We zijn allebei opgegroeid zónder de warme wollen deken die gespreid ligt onder de levens van mijn andere vrienden
Want nu, acht jaar later, in de woonkamer van mijn vriendin, spreek ik voor het eerst uit waar ik al een paar maanden over nadenk: ik wil weer gaan freelancen. Ik bespreek dit specifiek met haar, omdat ze mijn enige vriendin is die zal begrijpen waarom ik er doodsbenauwd voor ben. We zijn allebei schrijvers met een day job. Maar belangrijker: we zijn allebei opgegroeid zónder de warme wollen deken die gespreid ligt onder de levens van mijn andere vrienden. Die zachte deken is er om je op te vangen wanneer je valt. Als je geld op is, krijg of leen je het van je ouders. Bij ons werkt dat niet zo. Angst is niet de enige reden dat ik twijfel over het freelancen. Ik ben nu volwassen, ik heb een vast contract en ik wil met mijn vriend een huis kopen. Toch?
Voorschoten, 2010
Mijn vader trekt een envelop uit de lade van de grote houten kast. In die envelop zit een papiertje waar hij een halfjaar geleden mijn studiekeuze op heeft geschreven, althans: de keuze die hij denkt dat ik zal maken. Nu ik eruit ben, mag ik kijken of hij het goed heeft geraden. In de blokletters, die mijn vader gebruikt omdat zijn echte handschrift onleesbaar is, staat ‘POLITICOLOGIE’.
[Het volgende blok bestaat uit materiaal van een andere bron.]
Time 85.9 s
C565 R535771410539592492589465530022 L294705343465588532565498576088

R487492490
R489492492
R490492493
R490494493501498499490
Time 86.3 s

De afgelopen zes jaar heb ik geleerd dat de afstand tussen mij en mijn klasgenoten groter is dan het halfuur dat ik elke dag naar school en terug naar huis fiets. Sinds de middelbare school is er een nieuwe wereld voor me opengegaan: een waarin je kunt wonen in gigantische huizen, in de historische binnenstad, vol onverwachte hoekjes en erkers, of net erbuiten, waar je in een torentje slaapt of vanuit je voordeur direct het strand op kunt lopen. Mooie huizen, kort gezegd, in plaats van de lelijke wijk waar ik opgegroeid ben, met haar portiekflats en de kartonnen rijtjeshuizen met felgekleurde voordeuren. In mijn nieuwe wereld wordt creativiteit aangemoedigd in plaats van afgekeurd. Ik maak kunst, schrijf gedichten, ga naar de jeugdtheaterschool.
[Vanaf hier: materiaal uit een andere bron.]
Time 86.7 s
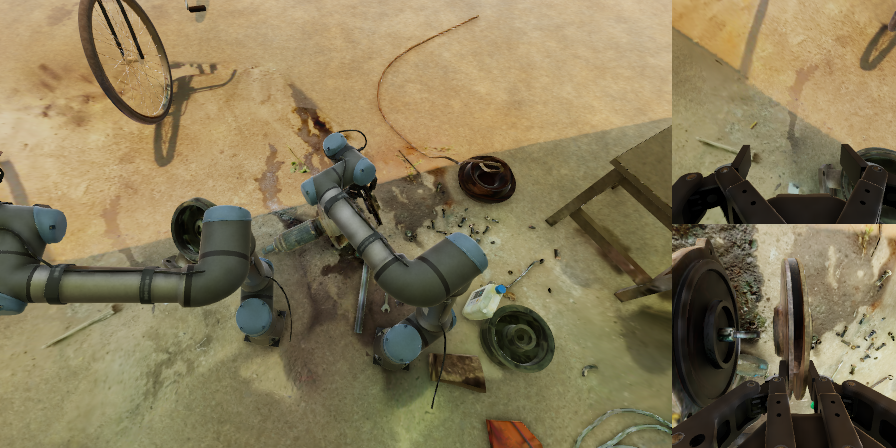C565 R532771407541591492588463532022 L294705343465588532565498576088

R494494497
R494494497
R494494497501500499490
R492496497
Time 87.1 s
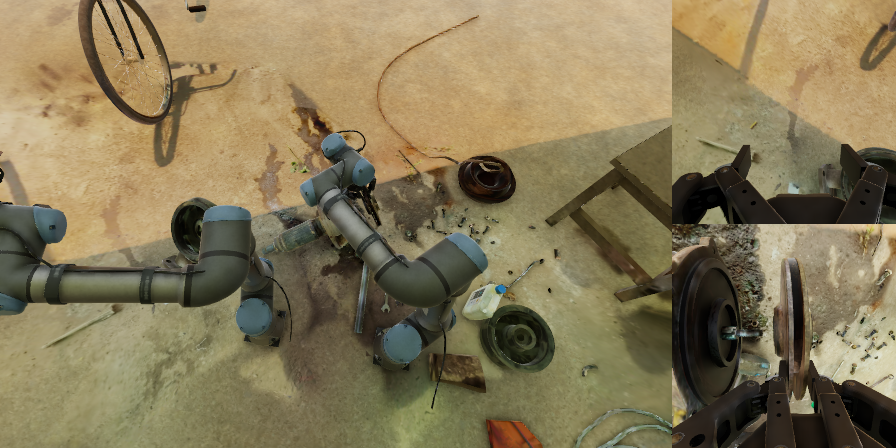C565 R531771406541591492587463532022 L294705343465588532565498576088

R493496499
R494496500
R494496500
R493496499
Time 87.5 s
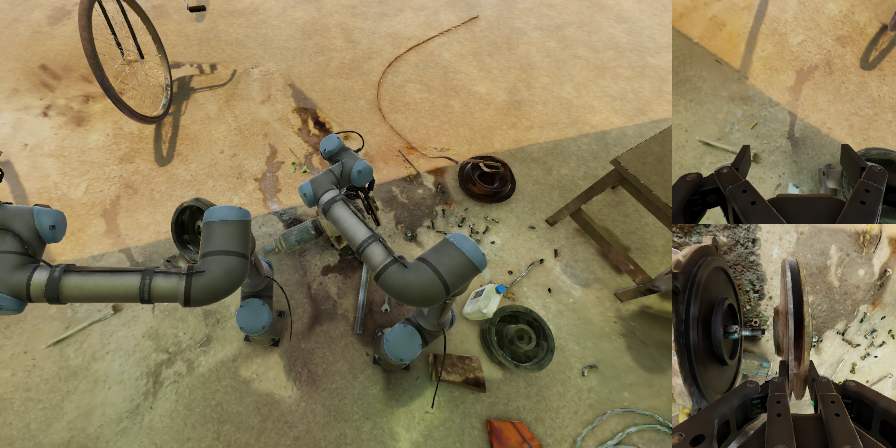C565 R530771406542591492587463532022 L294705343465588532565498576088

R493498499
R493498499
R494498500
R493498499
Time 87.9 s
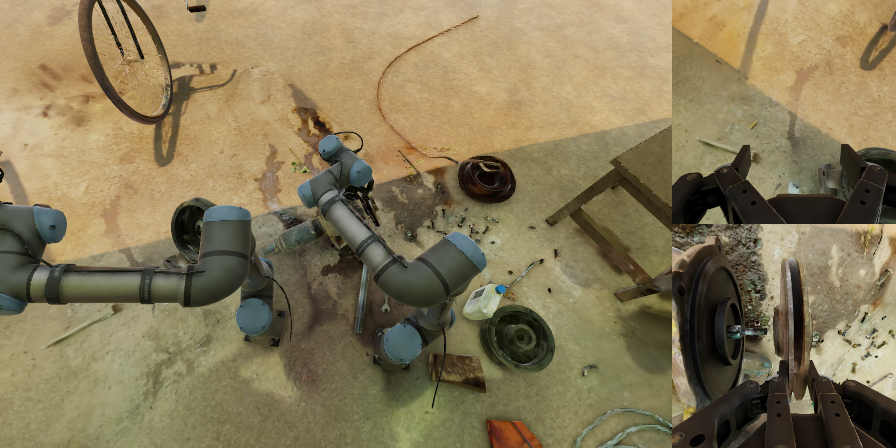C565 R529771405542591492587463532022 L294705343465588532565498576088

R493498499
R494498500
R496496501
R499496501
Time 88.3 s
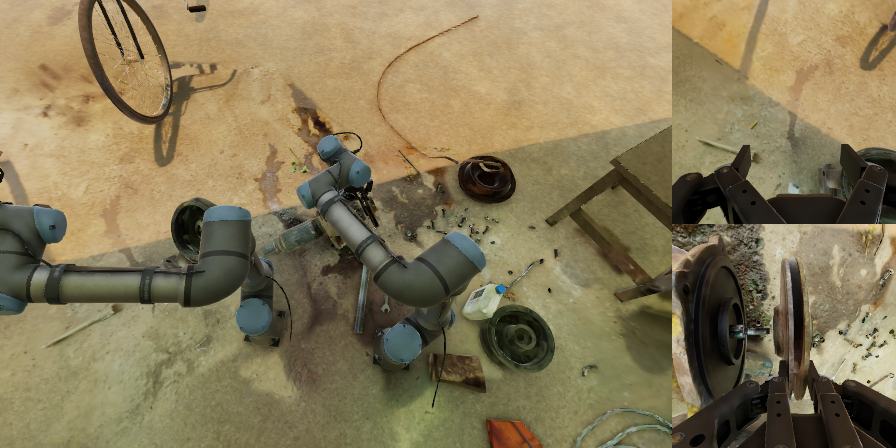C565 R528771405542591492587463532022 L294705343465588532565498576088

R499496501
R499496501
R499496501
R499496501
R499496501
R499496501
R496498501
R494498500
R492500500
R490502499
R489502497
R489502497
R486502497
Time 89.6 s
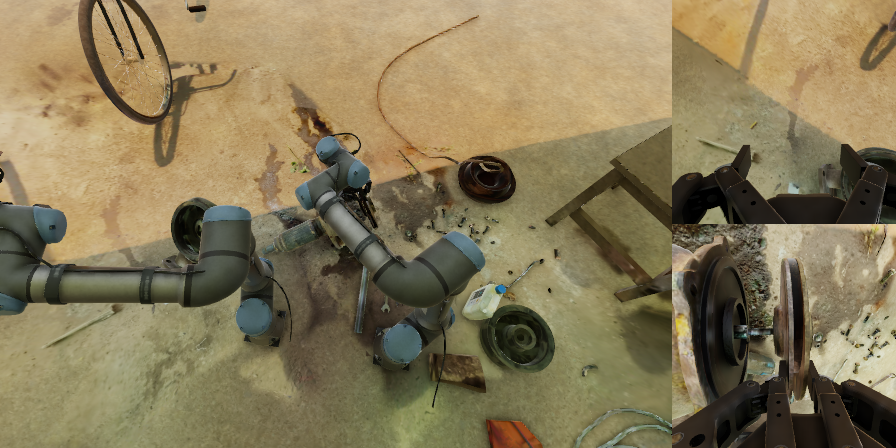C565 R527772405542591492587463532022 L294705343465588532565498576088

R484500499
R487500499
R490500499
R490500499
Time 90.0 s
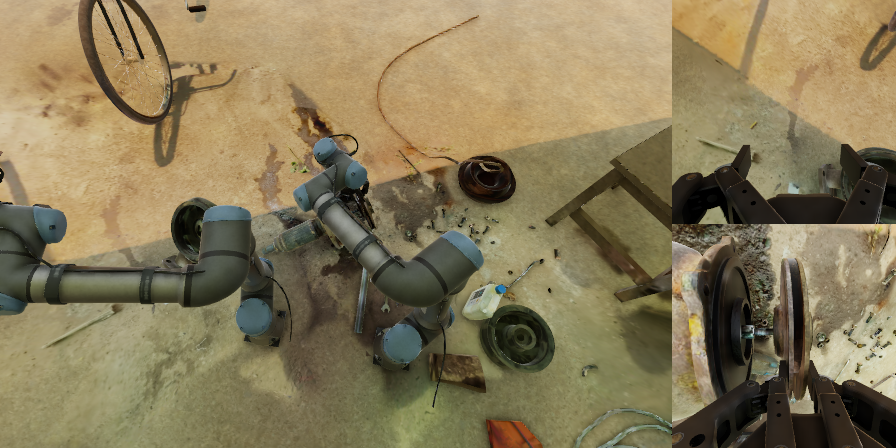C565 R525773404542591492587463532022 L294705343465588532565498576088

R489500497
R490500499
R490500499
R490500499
Bij mijn ouders geef ik aan dat ik later schrijver wil worden. Wanneer ze zeggen dat dat niet kan, omdat je daar geen geld mee verdient, verleg ik mijn zinnen: ik wil auditie doen voor de theaterschool of ik wil journalist worden. Wanneer ze zeggen dat dat niet kan – omdat dat hbo-opleidingen zijn en ik dan net zo goed naar de havo had kunnen gaan toen mijn schoolresultaten inzakten – besluit ik dat ik een tussenjaar zal nemen. Een halfjaar Spaans leren in Spanje en daarna naar Argentinië. Wanneer ze zeggen dat dat niet kan – omdat er toch eerst geld moet zijn voordat je zoiets kunt ondernemen en het is ook veel te gevaarlijk, bovendien ga ik dan misschien nooit meer terug naar school en ik heb als eerste van de familie überhaupt de kans om te gaan studeren en waar hebben mijn ouders anders al die jaren voor gewerkt en gespaard? – zoek ik op open dagen van universiteiten naar een ‘echte’ studie.
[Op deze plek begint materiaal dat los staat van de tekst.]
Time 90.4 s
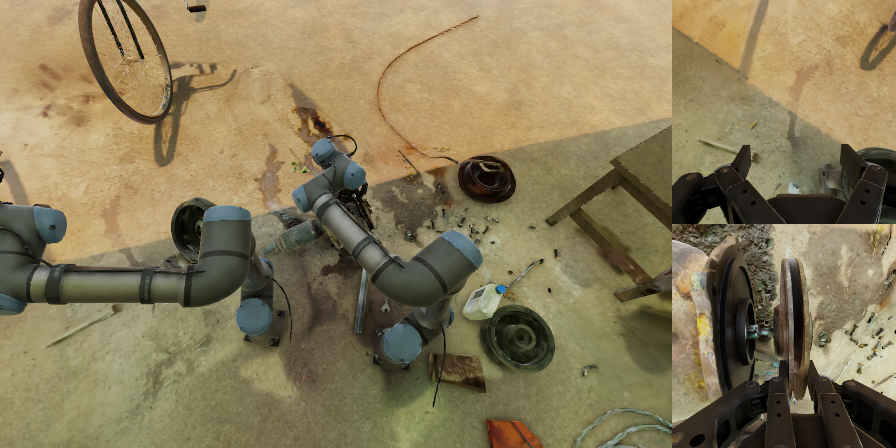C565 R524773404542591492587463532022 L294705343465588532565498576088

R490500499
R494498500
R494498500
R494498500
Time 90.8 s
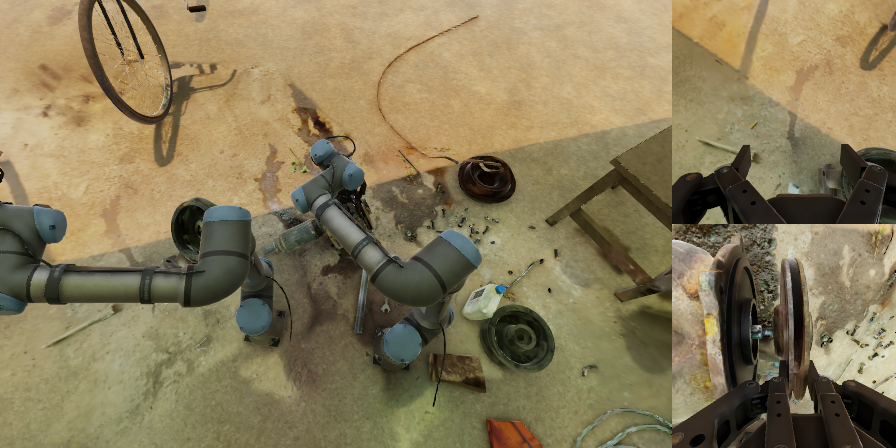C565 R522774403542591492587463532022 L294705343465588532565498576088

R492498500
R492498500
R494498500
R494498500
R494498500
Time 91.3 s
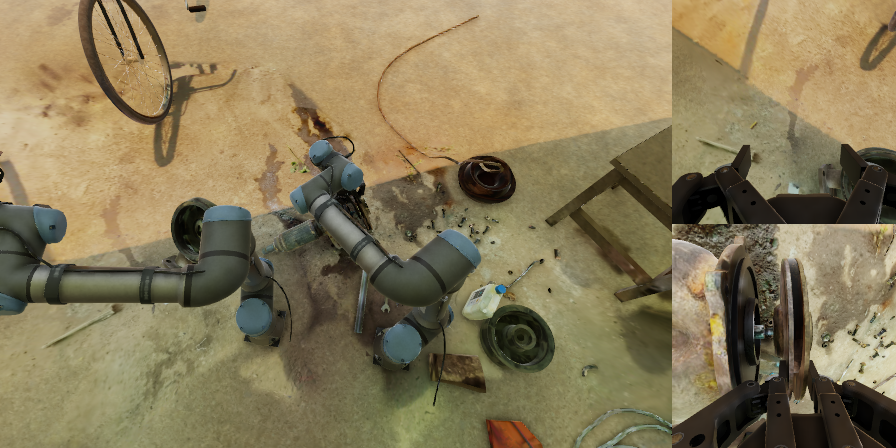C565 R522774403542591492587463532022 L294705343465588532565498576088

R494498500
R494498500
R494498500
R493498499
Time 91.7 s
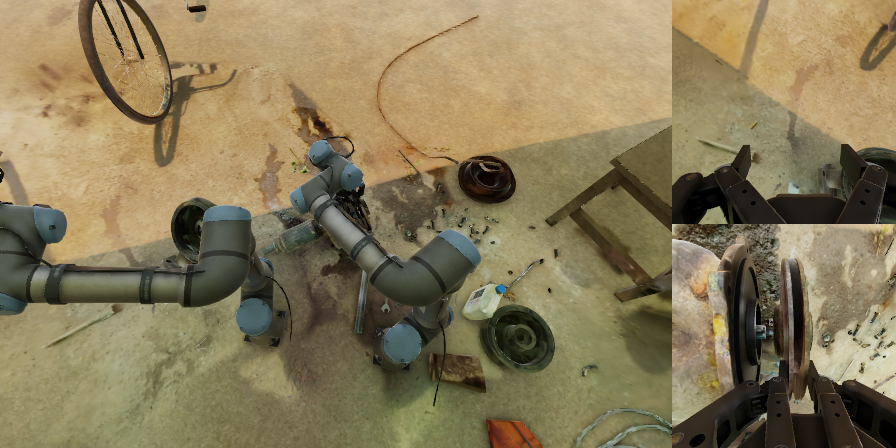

In die tijd leer ik een mantra van mijn ouders: eerst studeren, dan een vast contract, dan een huis kopen. Waar ik dacht dat ik na de middelbare school een vrij mens zou zijn, net als mijn klasgenoten die wel naar de theaterschool gaan of een tussenjaar nemen, blijkt dat er nog drie grote hordes zijn waar ik overheen zal springen voordat ik écht kan doen wat ik wil. Ik besluit ze te nemen, omdat ik denk dat ik het kan, maar ook omdat het niet als een keuze voelt.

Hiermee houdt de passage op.